Corbett sonrió, se levantó y retiró las sábanas.
– Mira su cara con atención, Ranulfo. ¿Qué ves? Fíjate especialmente en los labios.
– Tienen una herida -Ranulfo señaló las costras de sangre-, y no muy bien curada.
– Sí, pensé en ello cuando Granvel mencionó la tintura de manzanilla. Parece como si se la hubieran frotado.
– Pero ¿Granvel dijo eso?
Corbett sacudió la cabeza.
– Mira la copa, Ranulfo. No hay ninguna marca en el borde. ¿Crees que un hombre tan limpio y preciso como Appleston se iría a dormir con una herida sangrando? Y, lo más importante -dijo Corbett mientras quitaba los cojines de debajo de la cabeza del muerto-: los cuatro estaban juntos. Corbett les dio la vuelta uno a uno y finalmente soltó un suspiro de satisfacción: en el medio de uno de los cojines había unas pequeñas manchas de sangre y trozos de costras endurecidas todavía pegadas al lino.
– El profesor Appleston no se suicidó -Corbett declaró-. Te diré lo que ha pasado, Ranulfo. Ayer por la noche alguien vino aquí, le hizo una visita amistosa, y quizá trajo consigo una jarra de vino. Quienquiera que llenara la copa de vino vertió además una poción somnífera. Appleston cayó en un profundo sueño y luego el asesino, nuestro Campanero, cogió un cojín, lo colocó sobre la cara de Appleston y lo asfixió sin más: por eso la habitación estaba cerrada con llave cuando Granvel regresó.

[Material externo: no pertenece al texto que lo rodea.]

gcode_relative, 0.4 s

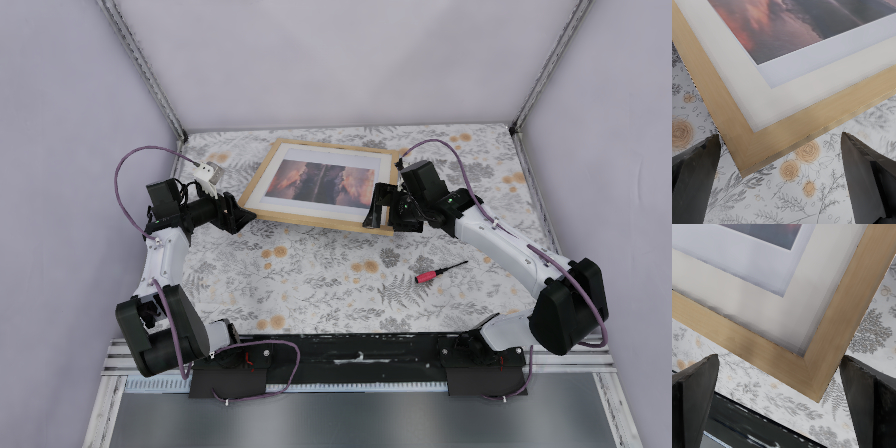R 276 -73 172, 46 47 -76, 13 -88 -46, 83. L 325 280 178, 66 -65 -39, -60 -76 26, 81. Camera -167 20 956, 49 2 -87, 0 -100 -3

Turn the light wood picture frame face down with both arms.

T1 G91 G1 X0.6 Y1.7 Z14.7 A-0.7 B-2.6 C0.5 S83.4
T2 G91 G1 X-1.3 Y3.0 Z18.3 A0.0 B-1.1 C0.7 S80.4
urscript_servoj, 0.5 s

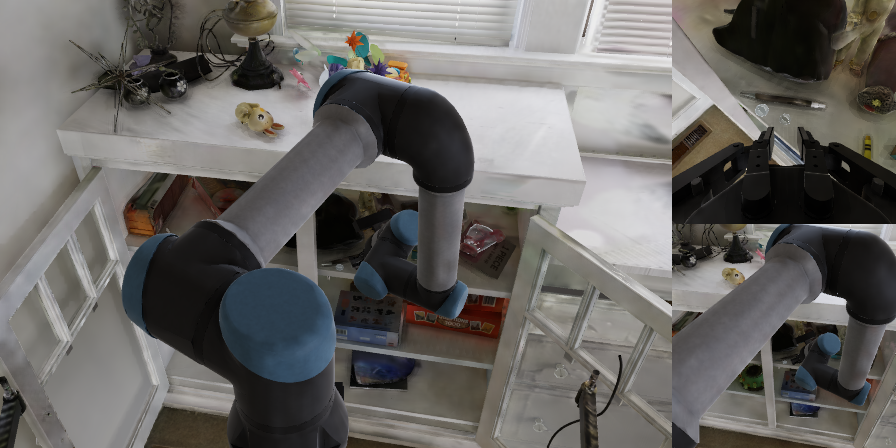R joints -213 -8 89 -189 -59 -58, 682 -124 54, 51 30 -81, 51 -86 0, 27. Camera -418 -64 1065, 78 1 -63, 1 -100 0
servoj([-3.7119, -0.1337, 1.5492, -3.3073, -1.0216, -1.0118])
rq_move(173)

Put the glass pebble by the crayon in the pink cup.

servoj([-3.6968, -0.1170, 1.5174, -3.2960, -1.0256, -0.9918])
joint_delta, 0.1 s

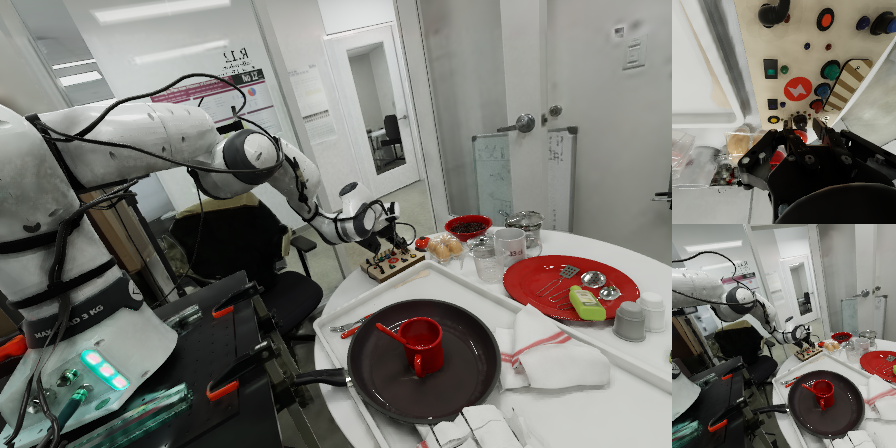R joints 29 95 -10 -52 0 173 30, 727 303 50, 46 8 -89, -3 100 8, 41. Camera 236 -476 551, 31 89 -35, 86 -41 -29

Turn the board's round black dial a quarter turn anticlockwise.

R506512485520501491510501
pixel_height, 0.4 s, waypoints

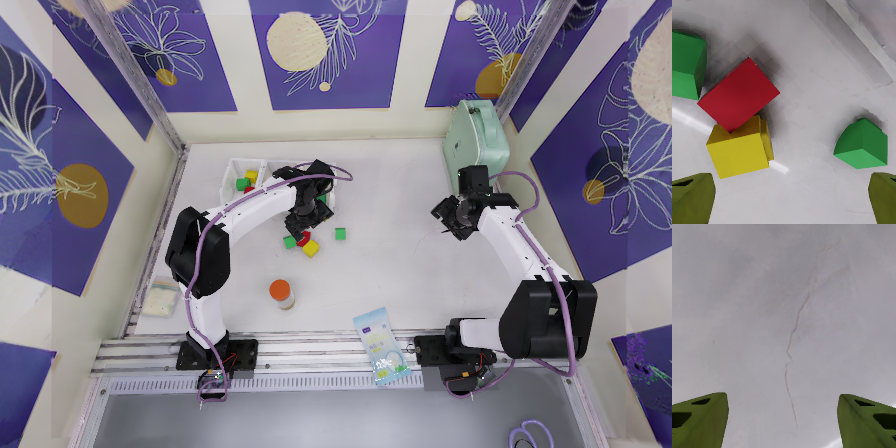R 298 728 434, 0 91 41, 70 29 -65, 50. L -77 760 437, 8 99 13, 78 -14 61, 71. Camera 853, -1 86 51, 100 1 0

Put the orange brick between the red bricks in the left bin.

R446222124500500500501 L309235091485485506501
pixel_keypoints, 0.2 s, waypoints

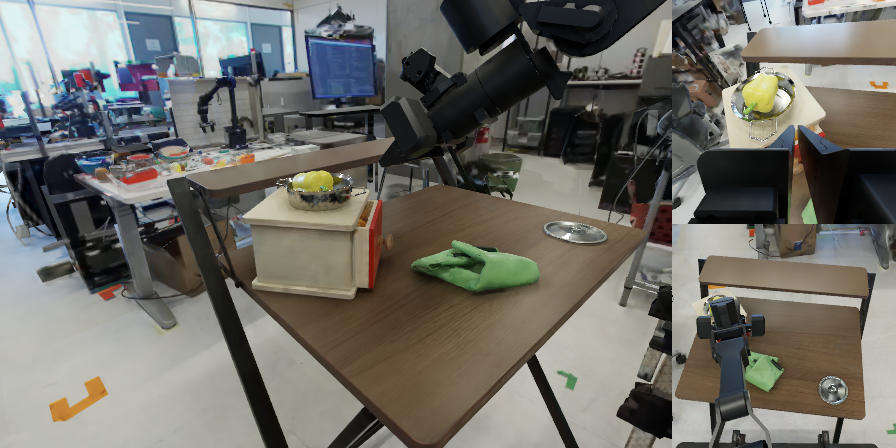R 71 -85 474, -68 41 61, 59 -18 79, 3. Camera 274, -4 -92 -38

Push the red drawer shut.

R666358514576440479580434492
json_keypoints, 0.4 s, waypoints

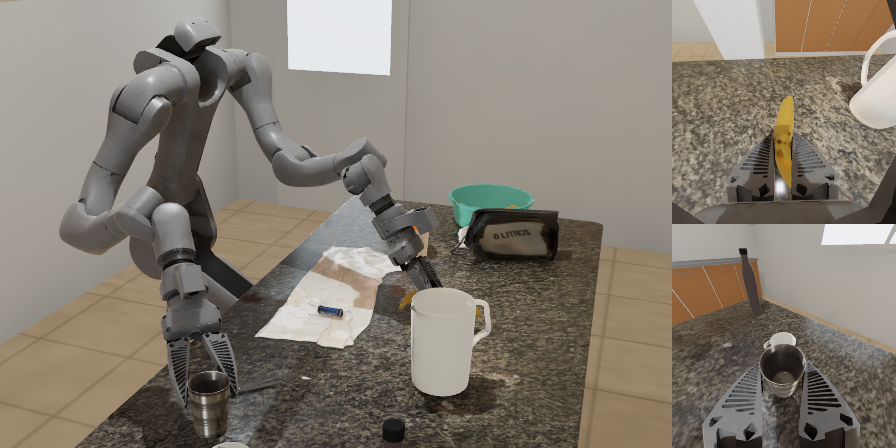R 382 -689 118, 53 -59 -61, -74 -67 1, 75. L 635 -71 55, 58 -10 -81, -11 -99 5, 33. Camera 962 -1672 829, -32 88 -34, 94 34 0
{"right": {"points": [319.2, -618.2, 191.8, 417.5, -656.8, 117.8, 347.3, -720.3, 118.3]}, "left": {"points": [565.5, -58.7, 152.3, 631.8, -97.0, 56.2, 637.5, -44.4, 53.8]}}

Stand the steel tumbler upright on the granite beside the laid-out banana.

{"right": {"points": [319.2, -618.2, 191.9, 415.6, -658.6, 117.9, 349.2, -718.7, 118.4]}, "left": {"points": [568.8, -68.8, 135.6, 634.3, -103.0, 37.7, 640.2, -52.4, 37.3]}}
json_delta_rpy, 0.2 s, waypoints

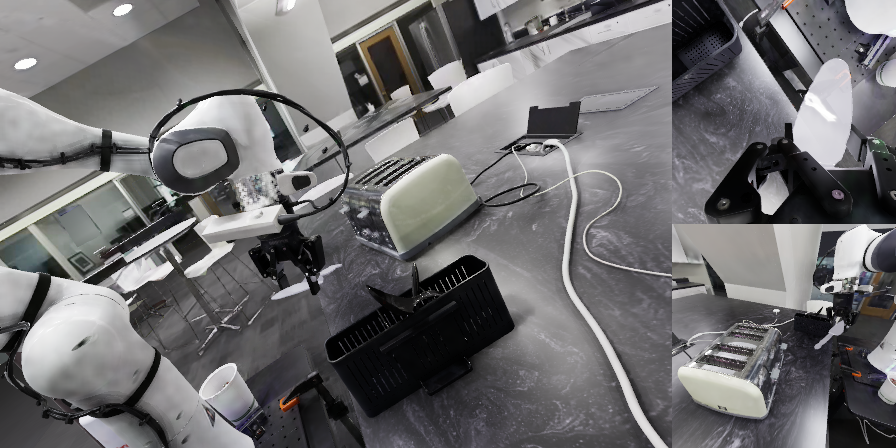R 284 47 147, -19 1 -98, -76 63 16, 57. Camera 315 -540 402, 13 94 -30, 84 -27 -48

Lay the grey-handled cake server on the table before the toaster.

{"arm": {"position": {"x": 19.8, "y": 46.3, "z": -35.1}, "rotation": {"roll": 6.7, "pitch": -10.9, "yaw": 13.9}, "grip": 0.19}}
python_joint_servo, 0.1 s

Corbett le pidió a Ranulfo que conservara la calma mientras bajaban las escaleras. Bullock estaba sentado en el recibidor con Tripham, lady Mathilda y Moth, detrás de ella como un fantasma. Churchley y Barnett estaban sentados en el alféizar de la ventana, con las cabezas juntas.
– ¿Y bien? -preguntó Bullock poniéndose en pie.

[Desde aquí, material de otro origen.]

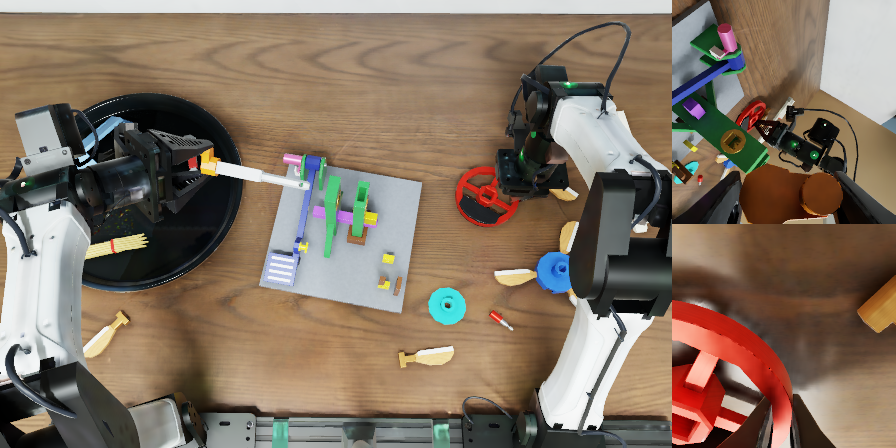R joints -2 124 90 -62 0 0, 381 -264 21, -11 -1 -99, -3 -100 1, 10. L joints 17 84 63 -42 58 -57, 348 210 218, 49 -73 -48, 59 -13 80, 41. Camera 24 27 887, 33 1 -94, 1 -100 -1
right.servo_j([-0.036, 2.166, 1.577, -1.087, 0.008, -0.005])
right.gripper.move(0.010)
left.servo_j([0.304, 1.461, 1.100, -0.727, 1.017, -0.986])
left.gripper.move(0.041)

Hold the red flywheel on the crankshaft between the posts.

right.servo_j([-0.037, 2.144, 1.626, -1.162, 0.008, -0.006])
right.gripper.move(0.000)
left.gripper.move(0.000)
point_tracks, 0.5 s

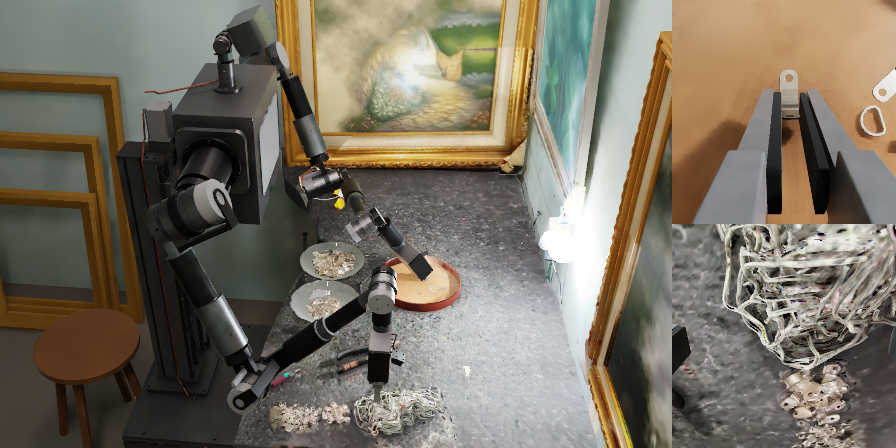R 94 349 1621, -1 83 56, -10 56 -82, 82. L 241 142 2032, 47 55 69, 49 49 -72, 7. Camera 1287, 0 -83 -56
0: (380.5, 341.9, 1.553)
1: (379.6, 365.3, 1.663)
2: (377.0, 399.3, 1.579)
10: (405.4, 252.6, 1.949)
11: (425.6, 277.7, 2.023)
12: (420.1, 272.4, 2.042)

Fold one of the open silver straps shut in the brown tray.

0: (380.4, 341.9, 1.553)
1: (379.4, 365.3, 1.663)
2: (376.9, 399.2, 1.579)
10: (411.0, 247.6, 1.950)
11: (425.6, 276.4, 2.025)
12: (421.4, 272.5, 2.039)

– El profesor Leonard Appleston no era el Campanero -afirmó Corbett-, ni tampoco se suicidó. No os voy a dar la prueba en la que me baso para tal afirmación. -Acarició el libro que había encontrado en la cámara de Appleston-. Ayer por la noche alguien vino, mató al pobre Appleston y se las arregló para que pareciera que era el Campanero. -Paseó la mirada entre los presentes-. Sparrow Hall es un nido de asesinos -añadió.